Le texte de Gorgias marque une rupture radicale. Pour la philosophie antérieure, ainsi que pour Platon et Aristote plus tard, la réalité est rationnelle ; la pensée et la langue sont donc capables de l'exprimer correctement. Le découplage de la langue et de la réalité est un pilier de la sophistication. Si la langue n'est plus l'expression d'un discours vrai, elle devient un instrument de manipulation, une arme pour convaincre et impressionner les masses.
Démocratie et pratique politique à Athènes
L'abandon de la philosophie de la nature a également été favorisé par les besoins de la société athénienne. L'avènement de la démocratie a transformé la nature du leadership : il ne dépend plus de la descendance, mais de l'acceptation populaire. Dans une société où les décisions sont prises par l'assemblée, le pouvoir politique nécessite une préparation rigoureuse. Un politicien doit être un bon orateur pour manier les masses et posséder des notions de droit, d'administration et de justice. C'est précisément cette formation que fournissaient les sophistes.
Le débat entre Nomos et Physis
Le terme grec nomos désigne l'ensemble des lois et règlements conventionnels, par opposition à la physis qui exprime la nature et les règles indépendantes de toute convention humaine. Les sophistes ont promu l'idée que les lois et les institutions sont le résultat d'un accord ou d'un choix humain : elles sont ainsi faites, mais pourraient être autrement. C'est le sens du terme « conventionnel » : quelque chose d'établi par accord qui peut être modifié si on le juge approprié.

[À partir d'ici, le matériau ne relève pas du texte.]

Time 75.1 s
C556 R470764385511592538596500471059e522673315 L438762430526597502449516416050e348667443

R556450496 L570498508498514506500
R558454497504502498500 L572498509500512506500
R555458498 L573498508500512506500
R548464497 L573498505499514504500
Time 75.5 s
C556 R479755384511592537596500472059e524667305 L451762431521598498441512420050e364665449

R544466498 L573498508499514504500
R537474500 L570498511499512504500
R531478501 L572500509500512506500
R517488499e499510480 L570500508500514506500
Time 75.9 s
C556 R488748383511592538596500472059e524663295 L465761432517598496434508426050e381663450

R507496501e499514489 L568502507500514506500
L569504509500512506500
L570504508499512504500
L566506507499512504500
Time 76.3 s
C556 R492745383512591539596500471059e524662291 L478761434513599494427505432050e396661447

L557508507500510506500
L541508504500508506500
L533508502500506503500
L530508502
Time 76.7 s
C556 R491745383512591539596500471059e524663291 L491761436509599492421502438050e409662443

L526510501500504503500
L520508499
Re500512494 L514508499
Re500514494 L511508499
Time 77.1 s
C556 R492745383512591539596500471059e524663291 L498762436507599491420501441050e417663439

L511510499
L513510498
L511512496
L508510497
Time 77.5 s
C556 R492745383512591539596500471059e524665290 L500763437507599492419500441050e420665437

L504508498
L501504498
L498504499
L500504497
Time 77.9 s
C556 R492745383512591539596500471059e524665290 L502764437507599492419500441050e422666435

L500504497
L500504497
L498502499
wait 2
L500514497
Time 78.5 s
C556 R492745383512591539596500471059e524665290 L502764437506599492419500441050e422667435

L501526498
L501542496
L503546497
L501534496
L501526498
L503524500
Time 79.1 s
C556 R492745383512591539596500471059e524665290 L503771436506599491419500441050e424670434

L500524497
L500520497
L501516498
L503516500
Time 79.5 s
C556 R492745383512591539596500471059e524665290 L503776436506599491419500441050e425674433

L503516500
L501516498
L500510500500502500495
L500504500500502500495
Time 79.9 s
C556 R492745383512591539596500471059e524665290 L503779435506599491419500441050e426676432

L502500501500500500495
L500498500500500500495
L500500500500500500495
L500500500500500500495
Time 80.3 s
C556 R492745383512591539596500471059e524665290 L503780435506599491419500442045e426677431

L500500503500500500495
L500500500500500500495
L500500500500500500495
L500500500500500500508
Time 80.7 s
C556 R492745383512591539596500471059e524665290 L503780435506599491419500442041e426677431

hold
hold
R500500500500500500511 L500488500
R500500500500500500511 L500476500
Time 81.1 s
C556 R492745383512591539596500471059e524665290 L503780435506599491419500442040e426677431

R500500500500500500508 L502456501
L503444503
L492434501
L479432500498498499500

Les sophistes défendaient la nature conventionnelle des institutions politiques et des normes morales : le bien, le mal, le juste et le noble ne sont pas des valeurs fixes, universelles ou immuables.
L'héritage historique de la sophistique
Ces réflexions ont ouvert l'éternel débat sur les normes morales, la loi naturelle (physis) et le droit positif (nomos). Ce débat, initié par les sophistes, se poursuit bien après eux. Leur impact se ressent chez les sceptiques comme Pyrrhon d'Élis, ainsi que chez les auteurs contractualistes des XVIIe et XVIIIe siècles tels que Hobbes, Locke et Rousseau.